Does fundamentalist Islam comport with traditional American values? Of course not. Does the subjugation of women in Islamic countries across the Middle East comport with traditional American values? Of course not. However, conflating one of the world’s largest and most widely spread religions with one specific ethnicity–Arabic–and subsequently imputing the mysogynistic values and rampant violence inherent to that the socioeconomic circumstances of that ethnicity to an entire religion is more than inequitable.



Those kinds of blanket generalities, blind to billions of non-Arabic Muslims who do not practice Islam in the same manner as those who stone women and strap bombs to the torsos of the mentally handicapped, are not appropriate here at America’s Right. Those very same kind of blanket generalities are exactly what we fight against every day when it comes to the mischaracterization of the American political right by the mainstream media.



The American political left is in the middle of a fight for their lives, and a lynchpin in their strategy is to make the Tea Party seem as repugnant as possible. The primary thrust of the attack is to tar everyone concerned about federalism, limited government and out-of-control spending as an ignorant, racist, redneck bigot. As a result, there is tremendous pressure from the left to characterize anyone who says anything remotely negative about any aspect or Islam as a xenophobic hate-monger.



Undoubtedly, had new or old media types cared to do so yesterday, that’s exactly how they would have described John Pratt. A “hatemonger,” they would call him. He’s “a bigot,” they would say. Why give them the opportunity? A little bit of nativism is perfectly healthy so long as the nativist has his or her facts straight — in this case, imputing the realities of radical Islamic jihad on even those who fight and die or are prepared to die for this country was nativism mixed with an impassioned and egregious mischaracterization of an entire faith.

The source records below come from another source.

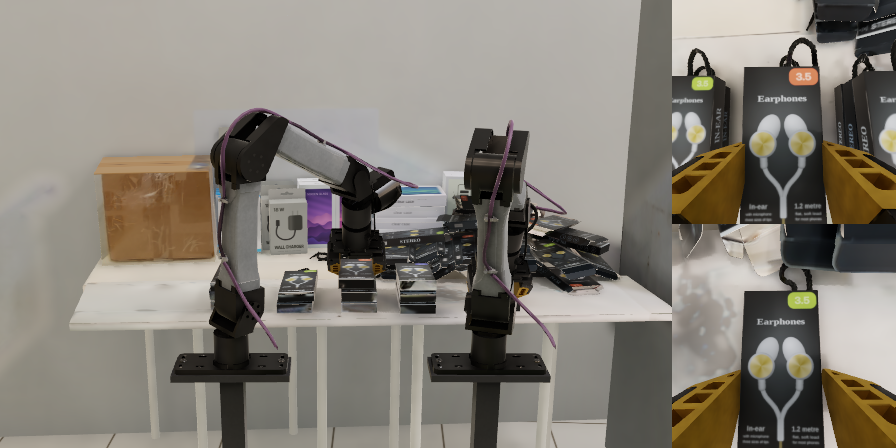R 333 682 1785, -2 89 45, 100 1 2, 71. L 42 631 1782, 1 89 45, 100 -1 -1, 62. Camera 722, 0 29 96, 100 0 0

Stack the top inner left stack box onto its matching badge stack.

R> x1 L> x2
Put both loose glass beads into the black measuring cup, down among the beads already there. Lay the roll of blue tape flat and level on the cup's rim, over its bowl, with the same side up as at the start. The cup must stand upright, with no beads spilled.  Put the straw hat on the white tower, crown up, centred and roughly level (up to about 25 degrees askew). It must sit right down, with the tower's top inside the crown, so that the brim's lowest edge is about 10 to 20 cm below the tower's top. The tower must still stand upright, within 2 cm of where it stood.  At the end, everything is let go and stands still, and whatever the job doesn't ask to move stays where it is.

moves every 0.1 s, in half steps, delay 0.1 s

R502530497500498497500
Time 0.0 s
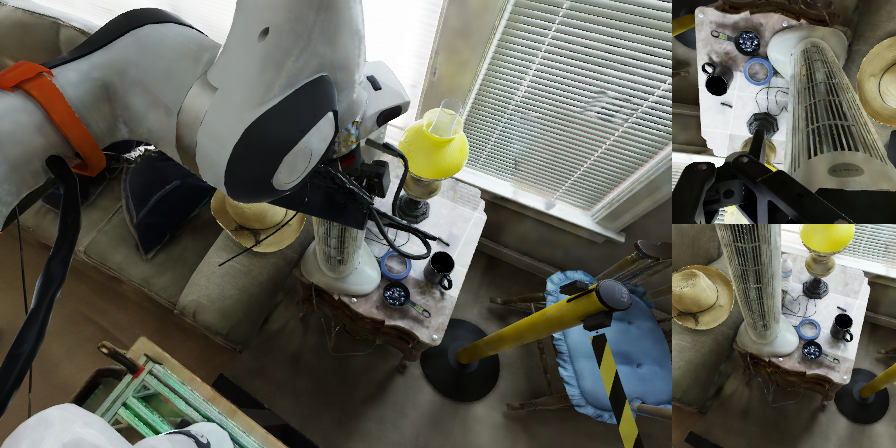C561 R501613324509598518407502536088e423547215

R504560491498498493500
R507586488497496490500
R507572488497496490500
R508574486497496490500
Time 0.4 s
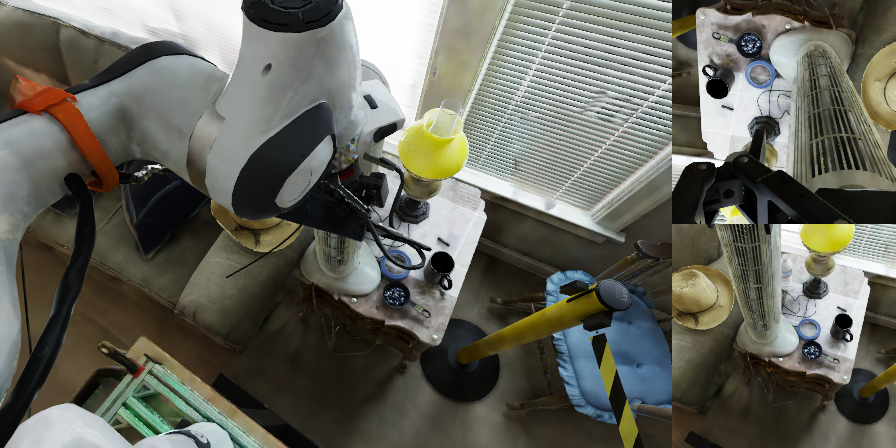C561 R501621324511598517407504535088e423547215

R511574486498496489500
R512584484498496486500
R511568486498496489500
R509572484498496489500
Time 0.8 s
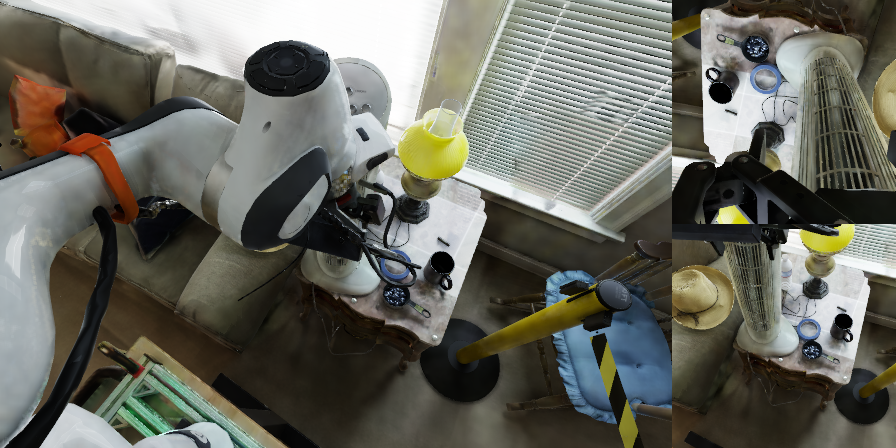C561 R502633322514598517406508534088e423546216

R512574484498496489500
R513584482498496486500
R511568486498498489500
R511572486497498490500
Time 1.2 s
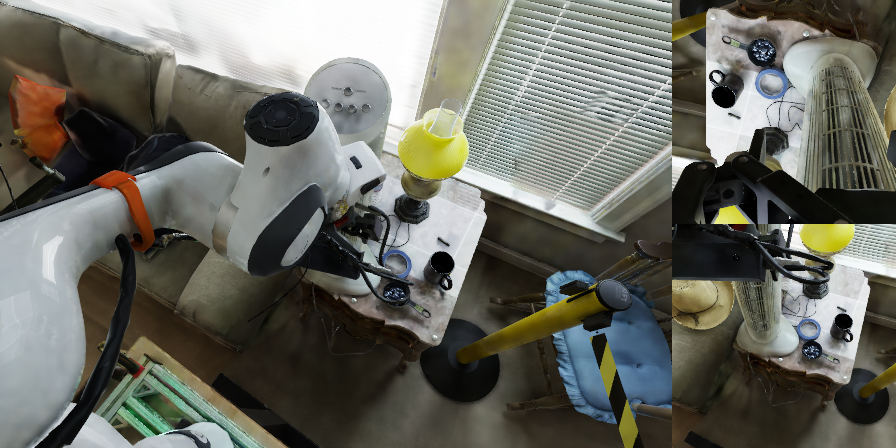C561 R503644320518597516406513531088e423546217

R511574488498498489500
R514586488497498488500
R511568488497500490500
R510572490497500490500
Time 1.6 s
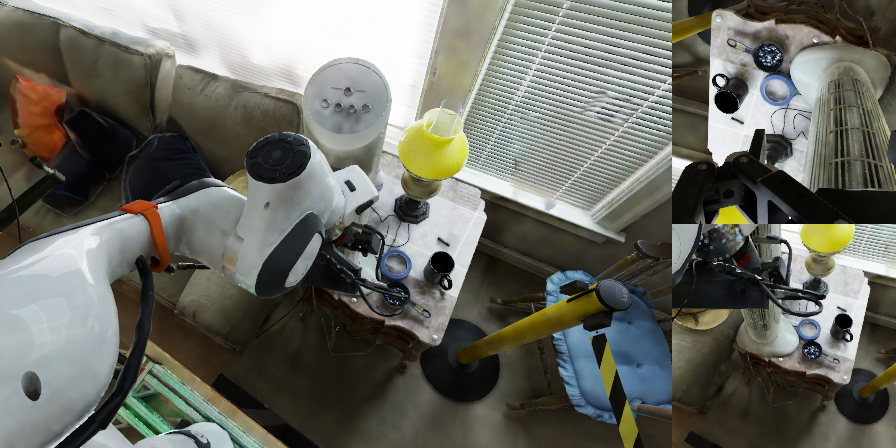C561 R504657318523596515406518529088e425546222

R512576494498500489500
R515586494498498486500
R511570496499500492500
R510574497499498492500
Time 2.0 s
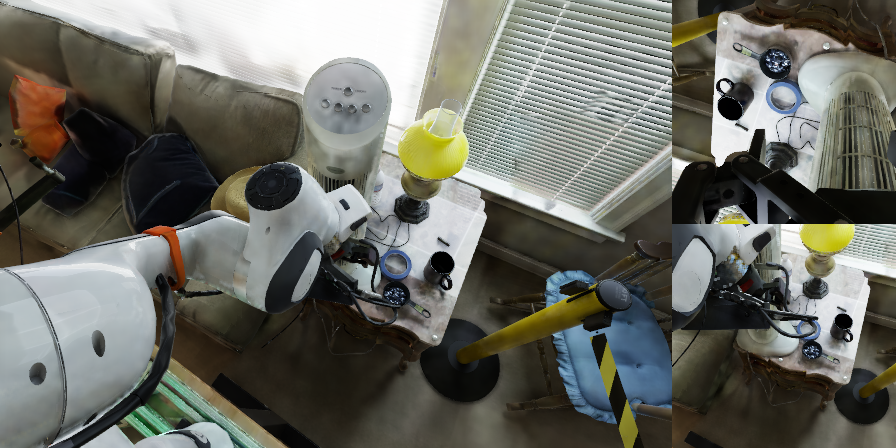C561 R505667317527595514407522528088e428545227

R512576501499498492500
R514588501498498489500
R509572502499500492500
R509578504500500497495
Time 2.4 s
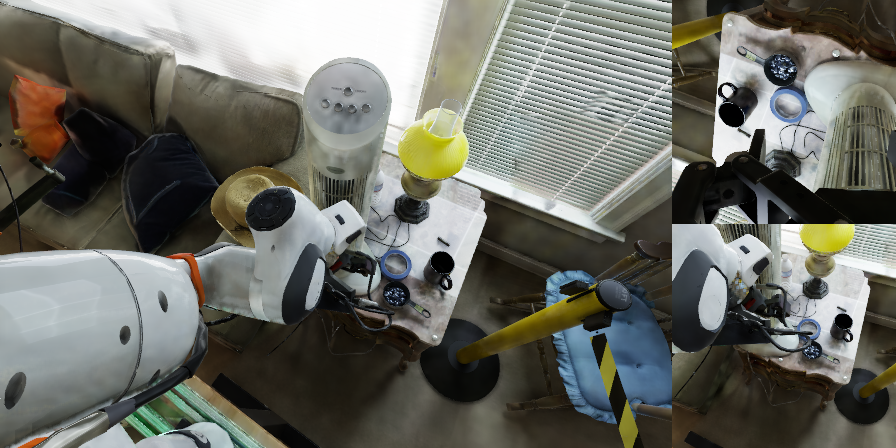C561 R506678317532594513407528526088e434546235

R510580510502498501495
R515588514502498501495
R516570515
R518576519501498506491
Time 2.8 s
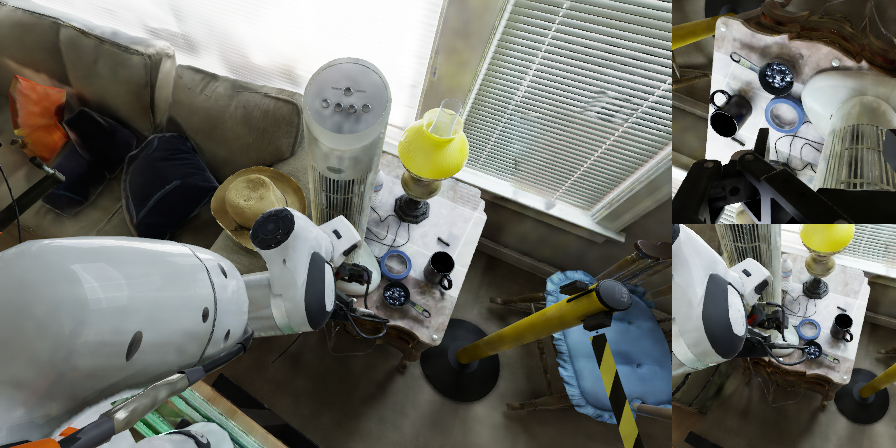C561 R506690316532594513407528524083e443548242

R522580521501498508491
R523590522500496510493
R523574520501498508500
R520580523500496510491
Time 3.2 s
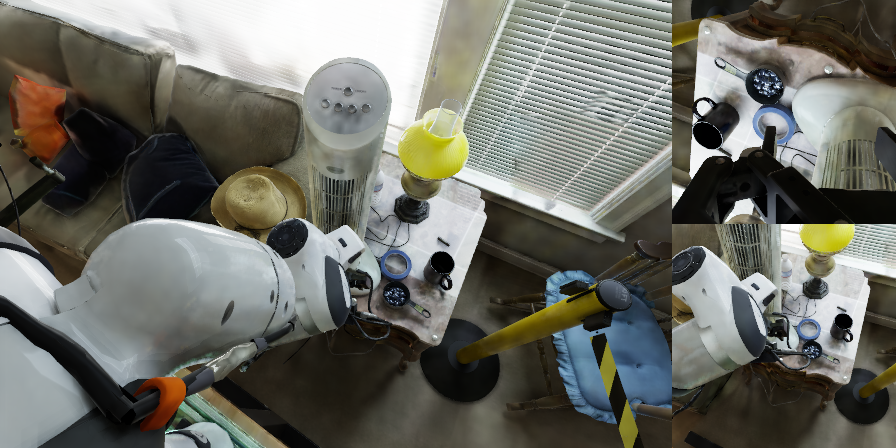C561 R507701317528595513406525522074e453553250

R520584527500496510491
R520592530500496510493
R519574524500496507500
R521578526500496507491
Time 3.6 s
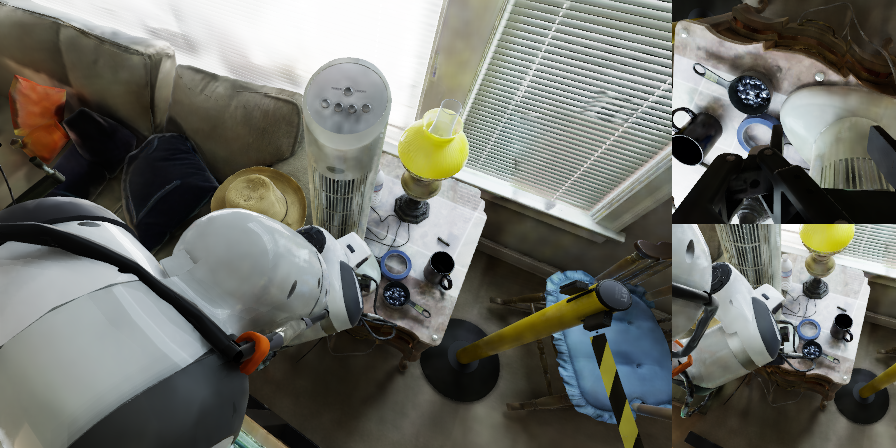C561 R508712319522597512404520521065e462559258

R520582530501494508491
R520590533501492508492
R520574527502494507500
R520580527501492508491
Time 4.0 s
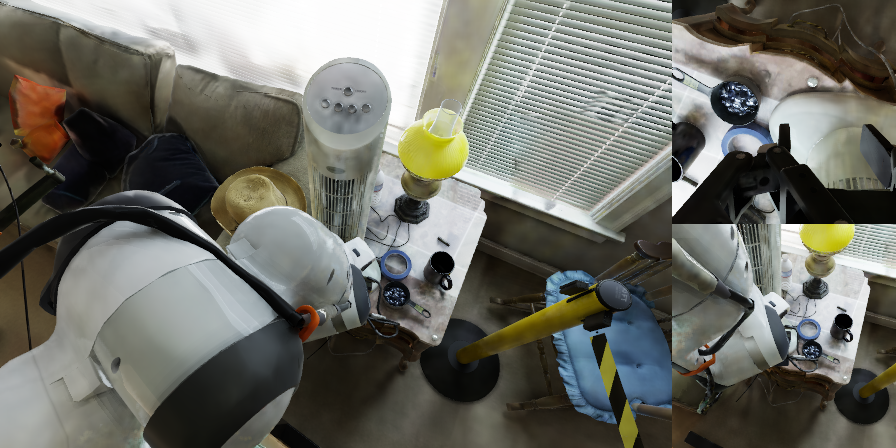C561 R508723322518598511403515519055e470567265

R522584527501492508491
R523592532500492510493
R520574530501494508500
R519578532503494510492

This meaningless polarization is detrimental to our civil society. It eats away at the common fabric of our society and distracts from legitimate policy discussions. Reasonable voices are drowned out in an escalating shouting match of increasingly hysterical and bizarre fantasies. On the one hand, we have Eric Holder refusing to even say the word “religion” in the same paragraph–let alone sentence!–as “terrorism”. On the other hand, we have a lunatic Christian pastor out to hold a good old-fashioned book burning and ignite some Korans. Meanwhile, we have others who disregard all context and find themselves more incensed about charred Korans than about beheaded infidel contractors or the three thousand innocents lost nine years ago this weekend. We have the left pretending that Muslims are all angels, the right pretending they are all devils, and everyone on all sides so mired in the shouting match that good, old fashioned common sense is simply lost in the scuffle.



Is there any room left for sanity?



America vitally needs a serious, honest, and open discussion about Islam and the West, and that’s exactly what we will deliver.